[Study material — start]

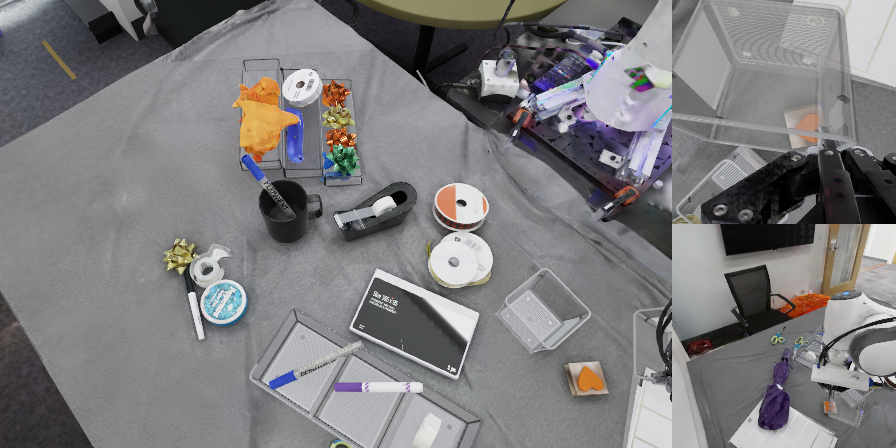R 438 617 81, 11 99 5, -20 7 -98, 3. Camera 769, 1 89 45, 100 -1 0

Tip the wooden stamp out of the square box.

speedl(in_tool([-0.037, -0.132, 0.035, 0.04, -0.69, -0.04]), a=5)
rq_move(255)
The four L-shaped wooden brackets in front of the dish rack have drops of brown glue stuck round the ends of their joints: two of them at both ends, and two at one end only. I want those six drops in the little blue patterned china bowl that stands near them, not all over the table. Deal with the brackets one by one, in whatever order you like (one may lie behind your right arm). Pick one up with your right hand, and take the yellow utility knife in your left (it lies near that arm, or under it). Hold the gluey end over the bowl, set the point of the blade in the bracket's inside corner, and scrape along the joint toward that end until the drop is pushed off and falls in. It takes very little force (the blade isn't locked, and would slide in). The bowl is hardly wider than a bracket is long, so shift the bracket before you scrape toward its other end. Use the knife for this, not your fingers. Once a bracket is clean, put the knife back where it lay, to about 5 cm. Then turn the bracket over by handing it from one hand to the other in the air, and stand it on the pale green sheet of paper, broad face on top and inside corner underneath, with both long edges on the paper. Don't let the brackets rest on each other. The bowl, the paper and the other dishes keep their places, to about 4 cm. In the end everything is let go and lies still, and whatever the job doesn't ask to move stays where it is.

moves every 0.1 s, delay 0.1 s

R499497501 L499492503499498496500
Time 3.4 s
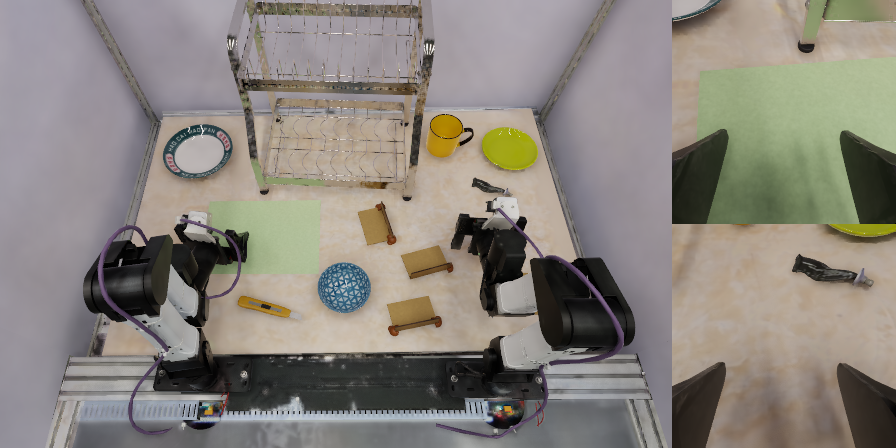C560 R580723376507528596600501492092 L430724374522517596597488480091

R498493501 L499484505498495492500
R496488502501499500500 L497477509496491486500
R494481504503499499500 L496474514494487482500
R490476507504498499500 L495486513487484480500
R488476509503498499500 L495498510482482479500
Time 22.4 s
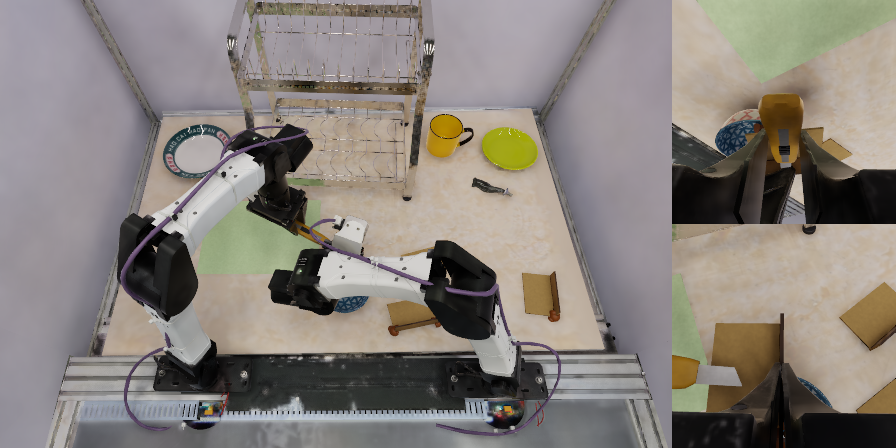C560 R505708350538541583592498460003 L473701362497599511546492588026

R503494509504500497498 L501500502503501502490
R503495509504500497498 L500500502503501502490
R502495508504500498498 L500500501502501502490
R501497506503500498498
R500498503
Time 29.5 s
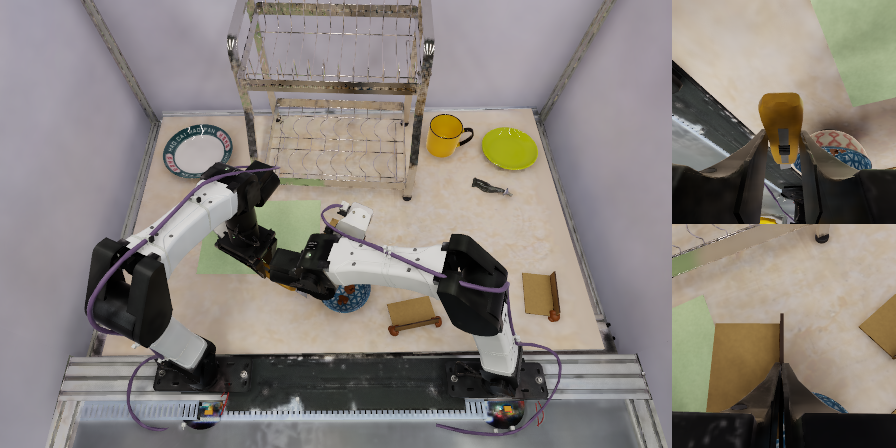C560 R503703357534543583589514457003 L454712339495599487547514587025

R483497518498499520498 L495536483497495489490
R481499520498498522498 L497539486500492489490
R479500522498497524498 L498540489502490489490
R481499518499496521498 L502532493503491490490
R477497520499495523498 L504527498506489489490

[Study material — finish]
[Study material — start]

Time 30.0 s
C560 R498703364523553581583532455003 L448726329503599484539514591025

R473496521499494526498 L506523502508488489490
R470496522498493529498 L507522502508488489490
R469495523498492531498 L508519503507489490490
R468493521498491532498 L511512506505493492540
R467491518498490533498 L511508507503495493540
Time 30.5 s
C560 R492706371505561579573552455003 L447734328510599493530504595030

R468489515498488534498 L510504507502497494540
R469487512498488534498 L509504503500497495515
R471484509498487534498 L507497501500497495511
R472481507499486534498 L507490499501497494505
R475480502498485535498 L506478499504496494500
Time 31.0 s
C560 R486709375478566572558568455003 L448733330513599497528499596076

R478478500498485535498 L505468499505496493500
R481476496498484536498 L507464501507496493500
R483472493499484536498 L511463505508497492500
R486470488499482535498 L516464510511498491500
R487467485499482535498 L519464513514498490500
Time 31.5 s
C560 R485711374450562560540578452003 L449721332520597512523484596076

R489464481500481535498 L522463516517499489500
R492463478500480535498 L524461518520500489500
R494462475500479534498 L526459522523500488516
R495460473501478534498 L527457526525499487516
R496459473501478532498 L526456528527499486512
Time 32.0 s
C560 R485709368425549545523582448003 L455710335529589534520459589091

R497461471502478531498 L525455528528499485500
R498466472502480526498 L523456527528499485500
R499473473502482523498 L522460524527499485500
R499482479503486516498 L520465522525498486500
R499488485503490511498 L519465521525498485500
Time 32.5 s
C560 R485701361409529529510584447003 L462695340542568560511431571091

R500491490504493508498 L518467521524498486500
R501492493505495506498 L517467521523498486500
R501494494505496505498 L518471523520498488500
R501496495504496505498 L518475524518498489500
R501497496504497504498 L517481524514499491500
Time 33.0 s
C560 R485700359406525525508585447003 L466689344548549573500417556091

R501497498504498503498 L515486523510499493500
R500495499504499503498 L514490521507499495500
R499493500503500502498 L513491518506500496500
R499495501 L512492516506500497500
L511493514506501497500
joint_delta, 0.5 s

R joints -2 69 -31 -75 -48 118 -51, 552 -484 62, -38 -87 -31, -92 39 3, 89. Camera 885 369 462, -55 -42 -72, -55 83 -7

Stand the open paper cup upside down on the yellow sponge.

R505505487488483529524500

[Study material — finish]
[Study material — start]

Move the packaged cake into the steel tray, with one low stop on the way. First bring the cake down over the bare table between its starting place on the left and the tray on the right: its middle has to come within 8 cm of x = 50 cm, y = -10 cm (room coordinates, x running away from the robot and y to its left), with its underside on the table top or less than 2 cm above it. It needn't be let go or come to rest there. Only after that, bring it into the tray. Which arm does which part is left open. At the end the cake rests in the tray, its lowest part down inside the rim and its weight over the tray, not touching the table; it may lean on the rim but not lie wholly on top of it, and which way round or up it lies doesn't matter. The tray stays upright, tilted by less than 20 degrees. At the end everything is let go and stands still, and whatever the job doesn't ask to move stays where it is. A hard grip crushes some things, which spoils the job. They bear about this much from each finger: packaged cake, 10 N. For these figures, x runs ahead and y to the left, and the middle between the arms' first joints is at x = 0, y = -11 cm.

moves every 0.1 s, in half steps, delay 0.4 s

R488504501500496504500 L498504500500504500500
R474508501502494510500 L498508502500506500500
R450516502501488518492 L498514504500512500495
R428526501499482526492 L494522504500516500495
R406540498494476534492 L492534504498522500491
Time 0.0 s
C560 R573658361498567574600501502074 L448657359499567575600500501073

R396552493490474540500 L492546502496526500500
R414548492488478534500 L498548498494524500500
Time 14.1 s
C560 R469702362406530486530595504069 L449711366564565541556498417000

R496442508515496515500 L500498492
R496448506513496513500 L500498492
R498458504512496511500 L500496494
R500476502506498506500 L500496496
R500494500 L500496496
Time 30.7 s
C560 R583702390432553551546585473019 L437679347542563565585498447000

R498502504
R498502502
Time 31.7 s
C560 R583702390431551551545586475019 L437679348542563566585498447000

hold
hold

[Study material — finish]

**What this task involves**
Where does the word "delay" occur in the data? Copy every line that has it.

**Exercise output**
moves every 0.1 s, delay 0.1 s
moves every 0.1 s, in half steps, delay 0.4 s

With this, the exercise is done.